Kerala’s political gamble between women and religion
The KPCC has been increasingly rationalising ignorance to expand public support in the past year. While the toxicity of Hindutva hasn’t succeeded in taking over the government of Kerala yet, the state is a boiling pot of conditioned misogyny and communalism waiting to spill, carefully harnessed over many years by the BJP and now has the UDF playing the same game. The Sabarimala issue, which is once again under consideration by the Supreme Court in the light of elections, was prematurely stirred by the UDF recently.
Earlier this year the UDF released the draft of a legislation– Sabarimala Ayyappa Devotees (Protection of Religious Rights, Customs and Usages) Act, 2021- crafted to incarcerate anyone who would violate the ritual practices of the temple– to be implemented if the party won upcoming elections. While the SC had permitted temple entry for women in 2018, the LDF-led state government returned to the stance of restricting women from ages 10 to 65 from entering the shrine in 2020. Chief Minister Pinaray Vijayan however, addressed the issue recently in light of the UDF draft and assured that the state government will discuss with ‘every section of society’ prior to implementation of whatever the SC decrees.

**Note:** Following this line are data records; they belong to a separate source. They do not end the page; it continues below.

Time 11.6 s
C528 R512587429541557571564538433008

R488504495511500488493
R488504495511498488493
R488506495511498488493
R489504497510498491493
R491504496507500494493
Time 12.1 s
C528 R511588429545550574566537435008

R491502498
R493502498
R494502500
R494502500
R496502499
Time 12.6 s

The UDF attempt at gnawing at religion and oppression to their benefit doesn’t end here. A few days ago, a disturbing video was released by the UDF drawing a seemingly stark contrast between “real believers” and women who ‘push themselves’ to Sabarimala -not out of faith, but supposedly out of spite.
The video, now taken down by the UDF after widespread criticism, shows on one side, the black-clad, barefoot men, meant to be the true pilgrims of Sabarimala; and on the other a group of “lipstick wearing, selfie-taking” women with covered feet, makeup and knapsacks, taking selfies, while under the protection of the police. A group of devout Hindu women are shown watching this visual in contempt. “A legislation for the protection of faith, UDF’s promise” was the closing statement of the campaigning video which was later taken down.
Not only were the contents of the video hateful and demeaning to women, the narrative was largely drawn by the incident of Bindu and Kanaka who first entered the temple under police protection. In early 2019, Kanaka Durga and Bindu Ammini were the first Malayali women to enter the Sabarimala and pray at the sanctum in centuries. On account of the raging state-wide protest against the temple entry by the public, largely fueled by the right wing, Bindu and Kanaka were given police protection throughout the climb.
Misogyny in India has been intertwined with religion for centuries, both as a facilitator and a consequence of each other. The UDF and BJP’s attempt at reaping from these for political motives is not only sickening and shameful but also revealing.